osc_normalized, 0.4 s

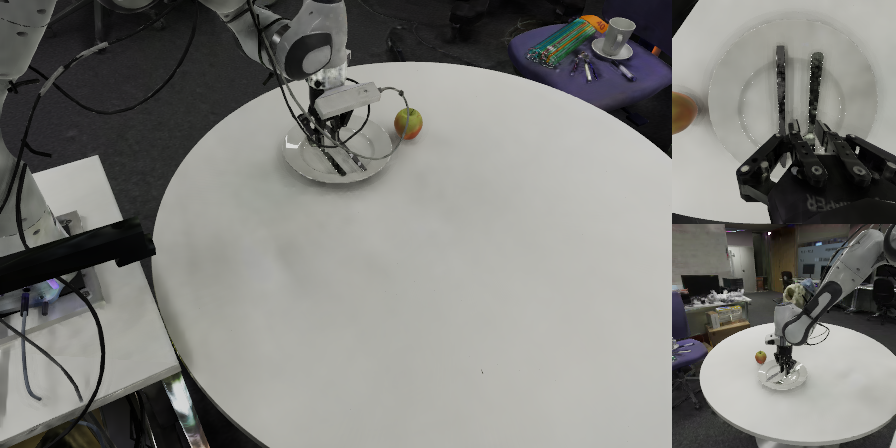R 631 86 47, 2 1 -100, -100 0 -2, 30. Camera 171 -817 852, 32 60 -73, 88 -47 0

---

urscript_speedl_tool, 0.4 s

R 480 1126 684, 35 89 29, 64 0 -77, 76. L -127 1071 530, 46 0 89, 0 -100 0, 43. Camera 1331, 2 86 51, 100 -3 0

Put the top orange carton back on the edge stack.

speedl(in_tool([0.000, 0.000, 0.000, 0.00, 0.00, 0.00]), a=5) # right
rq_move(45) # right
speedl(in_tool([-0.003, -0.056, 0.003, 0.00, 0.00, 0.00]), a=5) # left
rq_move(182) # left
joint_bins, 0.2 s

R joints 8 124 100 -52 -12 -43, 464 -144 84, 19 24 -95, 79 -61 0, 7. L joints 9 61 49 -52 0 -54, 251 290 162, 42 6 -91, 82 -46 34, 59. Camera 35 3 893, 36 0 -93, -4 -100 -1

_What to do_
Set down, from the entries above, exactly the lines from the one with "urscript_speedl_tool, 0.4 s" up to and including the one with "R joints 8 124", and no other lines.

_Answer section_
urscript_speedl_tool, 0.4 s

R 480 1126 684, 35 89 29, 64 0 -77, 76. L -127 1071 530, 46 0 89, 0 -100 0, 43. Camera 1331, 2 86 51, 100 -3 0

Put the top orange carton back on the edge stack.

speedl(in_tool([0.000, 0.000, 0.000, 0.00, 0.00, 0.00]), a=5) # right
rq_move(45) # right
speedl(in_tool([-0.003, -0.056, 0.003, 0.00, 0.00, 0.00]), a=5) # left
rq_move(182) # left
joint_bins, 0.2 s

R joints 8 124 100 -52 -12 -43, 464 -144 84, 19 24 -95, 79 -61 0, 7. L joints 9 61 49 -52 0 -54, 251 290 162, 42 6 -91, 82 -46 34, 59. Camera 35 3 893, 36 0 -93, -4 -100 -1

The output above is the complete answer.